Tips for planning your trip

  1. Give yourself more time with the layover. Some people may choose a layover that is several hours long. It gives them enough time to fully recover and rest up. If a flight is delayed, rushing to the next terminal can be challenging. Having a bigger layover can be really helpful.

  2. Consider planning your travel around the time of day you move best, or at least avoiding the times that you know you are not moving at your best.

  3. Give yourself a rest day after traveling. You may feel fine, but in the event that you don't, having that rest day can be a life savor. Make sure you are not piling so many activities all in one day when planning an itinerary. Back to back full days can really trigger fatigue and possibly worsen symptoms.

  4. The limit of one carry-on bag and one personal bag (purse) per traveler does not apply to medical supplies and/or assistive devices, so don't force these objects into your bag! However, it can be challenging to have more than one bag to carry.

  5. Pack light! A heavy suitcase can really drain your energy, so make sure you are comfortable carrying any suitcase.



Tips for medication

  1. Have your medication schedule written out. If you are traveling between time zines, make sure you are planning a consistent schedule as your body won't realize the time is different. The Parkinson's Foundation put together this printable schedule for medications.

  2. Bring a copy of all of your prescriptions and make sure to include your physician’s name and contact information.

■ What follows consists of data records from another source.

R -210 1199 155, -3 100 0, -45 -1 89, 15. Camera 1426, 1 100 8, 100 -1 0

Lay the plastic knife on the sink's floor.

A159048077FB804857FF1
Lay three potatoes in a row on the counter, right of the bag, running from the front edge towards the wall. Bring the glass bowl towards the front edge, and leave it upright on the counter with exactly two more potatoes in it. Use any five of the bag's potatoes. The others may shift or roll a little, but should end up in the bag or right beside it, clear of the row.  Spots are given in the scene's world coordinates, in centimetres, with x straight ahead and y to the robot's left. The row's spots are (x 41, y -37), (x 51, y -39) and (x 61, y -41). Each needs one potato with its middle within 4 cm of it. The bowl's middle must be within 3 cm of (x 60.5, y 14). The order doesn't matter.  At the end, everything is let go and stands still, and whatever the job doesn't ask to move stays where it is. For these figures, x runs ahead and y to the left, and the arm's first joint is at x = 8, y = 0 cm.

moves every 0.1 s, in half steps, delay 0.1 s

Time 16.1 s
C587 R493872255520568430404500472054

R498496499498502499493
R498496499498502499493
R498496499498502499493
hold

  3. Have your travel partner carry an extra dose of your medications. Bags unfortunately get lost all the time so having someone with an extra dose can really come in handy.

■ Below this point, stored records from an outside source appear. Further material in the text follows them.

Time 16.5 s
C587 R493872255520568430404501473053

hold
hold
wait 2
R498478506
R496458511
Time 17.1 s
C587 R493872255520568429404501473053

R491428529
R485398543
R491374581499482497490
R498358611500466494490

  4. Have all of your medications in the original Rx bottles with labels. This can make security go by much faster if you are ever searched.

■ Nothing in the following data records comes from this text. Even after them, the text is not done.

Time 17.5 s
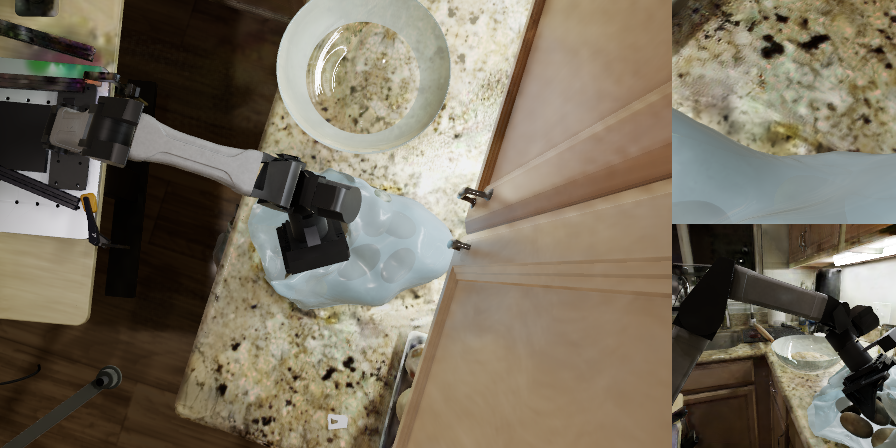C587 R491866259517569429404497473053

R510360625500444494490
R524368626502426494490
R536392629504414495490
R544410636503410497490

  5. Get a letter from your doctor if you are taking any liquid medications (the gel form of carbidopa/levodopa for the Duopa pump).

  6. Make sure you have extra medication. Not just for a day or two, but a couple of days! Flights can get cancelled or plans can change. Make sure you have enough in case your return trip home is delayed.

  7. Keep your medication on you or in your carry on bag in the event a checked bag goes missing.


PD and travel


Tips for at the airport

  1. TSA PreCheck

    1. With TSA PreCheck, you can experience a smoother screening process. You will not need to take your shoes off, take your belts off, take your liquids or laptops out of your back, or remove light jackets. How awesome is that!

    2. In April 2023, 89% of TSA PreCheck® passengers waited less than 5 min.

    3. TSA PreCheck costs $78 for five years

  2. Clear

    1. Clear allows you to skip the security line completely. When you get to the airport, you approach a Clear kiosk where your ID and boarding pass are verified through biometric technology. This process is fast and once it is complete, you will be escorted to the front of security. No waiting required!

    2. Clear costs $189 per year

  3. Ask for a wheelchair. Even if you do not need one, when you are using a wheelchair you are hurried through the busy lines faster than others. You will need a physician's written “certificate of need” to be able to use a wheelchair or scooter in the airport.

  4. If you are technology savvy, check in prior to leaving for the airport. Many airlines will provide you with an electronic copy of your boarding pass. This can help skip lines at the kiosks or desks to get your physical ticket.

  5. Tell the airport that you have PD. You may be able to board the flight early and get settled without so many people around you.



Tips for when on the plane

  1. Drink lots of water while you are in the air! If you experience low blood pressure, dehydration can really increase these symptoms.

  2. Bring your own silverware if you need specialized ones. Consider bringing a nonslip mat to go over your tray to help avoid spills.

  3. Pack straws if you have a hard time using standard cups.

  4. Stand up and stretch as often as you can. People can get very stiff on the plane and this may trigger pain or balance changes for some people.